Мада готовила пищу на всю разросшуюся семью. Вместе с младшими дочерьми выделывала шкуры, чтобы сшить с помощью сухожилий примитивную одежду и обувь для детей, себе и Аве. Нужно было собирать лекарственные травы, в которых Мада уже знала толк не только потому, что была когда-то сестрой здоровья. Она выхаживала каждого члена своей большой семьи. У нее не оставалось времени помогать Аве в охоте.
После трудового дня в сгустившейся темноте, поддерживая огонь в очаге и растирая каменным пестиком в каменной ступке собранные за день зерна, Мада рассказывала детям сказки.
Она ничего не выдумывала, она просто вспоминала свою жизнь на Фаэне. Но для маленьких земян, живших в дремучем лесу, рассказы о домах, достающих облака, или о самодвижущихся комнатах, взлетающих даже в воздух, как птицы, и даже об управляемой звезде, на которой отец и мать спустились на Зему, звучали удивительной, несбыточной и невозможной сказкой.

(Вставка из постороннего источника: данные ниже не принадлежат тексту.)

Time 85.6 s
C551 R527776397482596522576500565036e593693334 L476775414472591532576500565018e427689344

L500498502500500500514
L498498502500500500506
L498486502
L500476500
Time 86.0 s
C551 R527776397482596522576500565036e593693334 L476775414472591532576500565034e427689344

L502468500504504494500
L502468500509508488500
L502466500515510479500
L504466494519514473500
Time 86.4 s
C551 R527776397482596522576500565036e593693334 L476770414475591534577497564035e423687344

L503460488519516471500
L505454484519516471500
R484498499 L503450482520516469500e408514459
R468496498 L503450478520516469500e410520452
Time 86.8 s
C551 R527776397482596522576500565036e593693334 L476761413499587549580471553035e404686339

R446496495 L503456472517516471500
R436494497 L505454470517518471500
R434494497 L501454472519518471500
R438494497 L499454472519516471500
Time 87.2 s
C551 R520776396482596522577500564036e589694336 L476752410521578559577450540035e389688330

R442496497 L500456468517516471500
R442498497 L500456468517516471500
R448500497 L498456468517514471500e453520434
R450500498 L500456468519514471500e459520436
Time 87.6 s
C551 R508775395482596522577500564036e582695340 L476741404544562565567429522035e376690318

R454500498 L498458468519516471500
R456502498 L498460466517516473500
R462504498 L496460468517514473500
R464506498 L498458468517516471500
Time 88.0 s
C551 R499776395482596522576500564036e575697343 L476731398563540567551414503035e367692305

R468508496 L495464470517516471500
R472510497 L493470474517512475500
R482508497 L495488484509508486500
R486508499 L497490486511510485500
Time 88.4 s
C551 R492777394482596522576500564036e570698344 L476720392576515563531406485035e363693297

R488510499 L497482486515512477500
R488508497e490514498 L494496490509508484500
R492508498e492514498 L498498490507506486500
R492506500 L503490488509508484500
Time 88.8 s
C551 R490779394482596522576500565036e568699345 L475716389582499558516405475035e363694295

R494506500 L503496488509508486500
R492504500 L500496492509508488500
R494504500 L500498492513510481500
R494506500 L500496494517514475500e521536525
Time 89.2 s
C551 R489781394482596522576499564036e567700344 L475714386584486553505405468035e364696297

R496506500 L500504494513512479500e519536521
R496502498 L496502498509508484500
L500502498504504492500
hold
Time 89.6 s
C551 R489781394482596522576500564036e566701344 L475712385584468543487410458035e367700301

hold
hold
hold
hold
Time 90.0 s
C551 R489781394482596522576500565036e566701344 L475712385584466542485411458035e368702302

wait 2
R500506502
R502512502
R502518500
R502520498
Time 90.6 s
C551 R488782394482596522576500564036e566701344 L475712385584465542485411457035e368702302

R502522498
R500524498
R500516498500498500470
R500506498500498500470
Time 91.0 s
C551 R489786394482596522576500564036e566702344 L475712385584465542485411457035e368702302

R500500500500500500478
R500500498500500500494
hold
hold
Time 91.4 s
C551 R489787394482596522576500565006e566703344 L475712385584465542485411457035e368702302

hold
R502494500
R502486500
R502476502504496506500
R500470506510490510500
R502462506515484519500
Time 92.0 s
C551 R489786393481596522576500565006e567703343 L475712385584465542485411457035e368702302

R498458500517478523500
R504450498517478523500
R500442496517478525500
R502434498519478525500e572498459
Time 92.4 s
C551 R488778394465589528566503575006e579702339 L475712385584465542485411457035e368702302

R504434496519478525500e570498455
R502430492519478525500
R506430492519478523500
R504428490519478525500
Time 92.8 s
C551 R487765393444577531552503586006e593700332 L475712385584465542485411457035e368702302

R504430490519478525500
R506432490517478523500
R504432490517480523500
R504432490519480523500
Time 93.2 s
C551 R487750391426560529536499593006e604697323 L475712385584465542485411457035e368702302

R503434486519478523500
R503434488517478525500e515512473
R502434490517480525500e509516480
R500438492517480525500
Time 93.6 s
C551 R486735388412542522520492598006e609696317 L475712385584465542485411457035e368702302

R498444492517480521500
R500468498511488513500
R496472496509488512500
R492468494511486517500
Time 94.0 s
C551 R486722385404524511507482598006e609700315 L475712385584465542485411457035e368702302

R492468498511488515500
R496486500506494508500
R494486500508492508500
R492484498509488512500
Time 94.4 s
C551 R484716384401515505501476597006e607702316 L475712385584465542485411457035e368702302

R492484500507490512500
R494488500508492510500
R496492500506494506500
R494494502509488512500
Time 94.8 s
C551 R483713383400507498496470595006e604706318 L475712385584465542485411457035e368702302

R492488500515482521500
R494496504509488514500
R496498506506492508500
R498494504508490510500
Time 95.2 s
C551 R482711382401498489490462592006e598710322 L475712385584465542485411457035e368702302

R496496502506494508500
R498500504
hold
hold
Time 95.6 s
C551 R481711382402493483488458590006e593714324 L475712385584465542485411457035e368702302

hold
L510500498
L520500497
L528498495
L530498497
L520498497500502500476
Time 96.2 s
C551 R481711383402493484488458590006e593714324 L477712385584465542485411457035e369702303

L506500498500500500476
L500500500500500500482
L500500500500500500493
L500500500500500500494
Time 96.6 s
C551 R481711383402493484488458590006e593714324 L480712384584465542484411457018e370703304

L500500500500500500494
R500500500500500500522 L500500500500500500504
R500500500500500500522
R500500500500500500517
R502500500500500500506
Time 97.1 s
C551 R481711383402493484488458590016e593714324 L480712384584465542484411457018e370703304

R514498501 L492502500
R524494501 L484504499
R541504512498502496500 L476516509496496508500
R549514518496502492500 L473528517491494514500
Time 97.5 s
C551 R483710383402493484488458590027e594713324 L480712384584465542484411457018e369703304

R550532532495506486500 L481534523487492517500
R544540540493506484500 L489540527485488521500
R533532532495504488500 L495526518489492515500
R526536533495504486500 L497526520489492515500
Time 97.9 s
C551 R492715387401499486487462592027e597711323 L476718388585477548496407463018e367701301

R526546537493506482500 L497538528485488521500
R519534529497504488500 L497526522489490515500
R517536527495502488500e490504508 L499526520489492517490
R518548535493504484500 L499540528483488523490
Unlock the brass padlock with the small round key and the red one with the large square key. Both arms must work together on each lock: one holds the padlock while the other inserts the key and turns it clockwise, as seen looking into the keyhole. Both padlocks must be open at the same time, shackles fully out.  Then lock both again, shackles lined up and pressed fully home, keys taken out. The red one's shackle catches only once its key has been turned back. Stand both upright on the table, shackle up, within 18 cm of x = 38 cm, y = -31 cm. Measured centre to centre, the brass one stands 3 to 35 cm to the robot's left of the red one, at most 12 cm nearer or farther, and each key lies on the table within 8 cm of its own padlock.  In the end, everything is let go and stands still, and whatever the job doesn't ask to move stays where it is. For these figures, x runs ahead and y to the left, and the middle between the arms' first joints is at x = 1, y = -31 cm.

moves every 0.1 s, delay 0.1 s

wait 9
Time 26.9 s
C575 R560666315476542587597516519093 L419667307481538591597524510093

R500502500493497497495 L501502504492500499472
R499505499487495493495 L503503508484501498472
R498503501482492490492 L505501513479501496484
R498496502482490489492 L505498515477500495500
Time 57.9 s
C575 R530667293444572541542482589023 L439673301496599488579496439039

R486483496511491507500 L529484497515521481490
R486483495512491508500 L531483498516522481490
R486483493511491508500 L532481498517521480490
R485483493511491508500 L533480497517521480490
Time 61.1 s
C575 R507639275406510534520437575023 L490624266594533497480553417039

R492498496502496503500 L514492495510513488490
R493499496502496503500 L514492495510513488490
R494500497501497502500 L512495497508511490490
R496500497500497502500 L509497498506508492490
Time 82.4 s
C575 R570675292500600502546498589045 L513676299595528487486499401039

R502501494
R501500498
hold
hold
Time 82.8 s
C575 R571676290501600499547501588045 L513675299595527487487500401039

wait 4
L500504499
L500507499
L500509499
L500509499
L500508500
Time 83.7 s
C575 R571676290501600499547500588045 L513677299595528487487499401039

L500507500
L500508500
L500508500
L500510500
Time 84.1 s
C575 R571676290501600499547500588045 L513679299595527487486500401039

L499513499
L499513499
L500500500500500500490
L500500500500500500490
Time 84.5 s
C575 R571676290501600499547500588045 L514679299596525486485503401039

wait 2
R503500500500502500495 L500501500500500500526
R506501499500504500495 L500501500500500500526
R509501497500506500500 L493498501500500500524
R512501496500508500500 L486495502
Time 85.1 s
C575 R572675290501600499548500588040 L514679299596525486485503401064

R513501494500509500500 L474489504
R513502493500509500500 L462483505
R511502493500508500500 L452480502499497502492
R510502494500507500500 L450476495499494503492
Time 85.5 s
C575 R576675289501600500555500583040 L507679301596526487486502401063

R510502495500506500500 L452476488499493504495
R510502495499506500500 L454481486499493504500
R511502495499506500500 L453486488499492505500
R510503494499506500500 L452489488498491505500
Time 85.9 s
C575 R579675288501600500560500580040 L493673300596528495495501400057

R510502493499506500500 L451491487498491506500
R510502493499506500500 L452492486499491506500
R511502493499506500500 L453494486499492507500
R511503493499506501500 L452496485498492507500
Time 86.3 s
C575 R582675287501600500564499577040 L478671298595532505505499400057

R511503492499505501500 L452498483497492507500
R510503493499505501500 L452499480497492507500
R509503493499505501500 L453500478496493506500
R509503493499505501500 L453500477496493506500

Эти сказки о невозвратном прошлом слушал сквозь дремоту и свалившийся от усталости Аве Map.
Он слушал и не мог понять, снятся ли ему фантастические сны или он вспоминает под влияние хоть и седой уже, но все еще прекрасной Мады действительные, виденные им когда-то картины.
И под мерный рокот бесконечно любимого голоса первый фаэт на Земе, ероша поседевшую бороду, задумывался о том, что ждет его детей и внуков.
Он знал, что им не выдержать борьбы с фаэтообразными, если они вернутся. А они вернутся, конечно, непременно.
И Аве решил запечатлеть историю своей семьи и трагедию былой родины на скале в горах, куда ходил охотиться.
Каждый день там появлялась новая строчка, где в письменах оживали грозные дни Фаэны и нелегкие дни на Земе.
Но кто и когда прочтет эти записи?
Дети Тони Фаэ добивались, что было дальше. Но Тони Фаэ ничего больше не написал.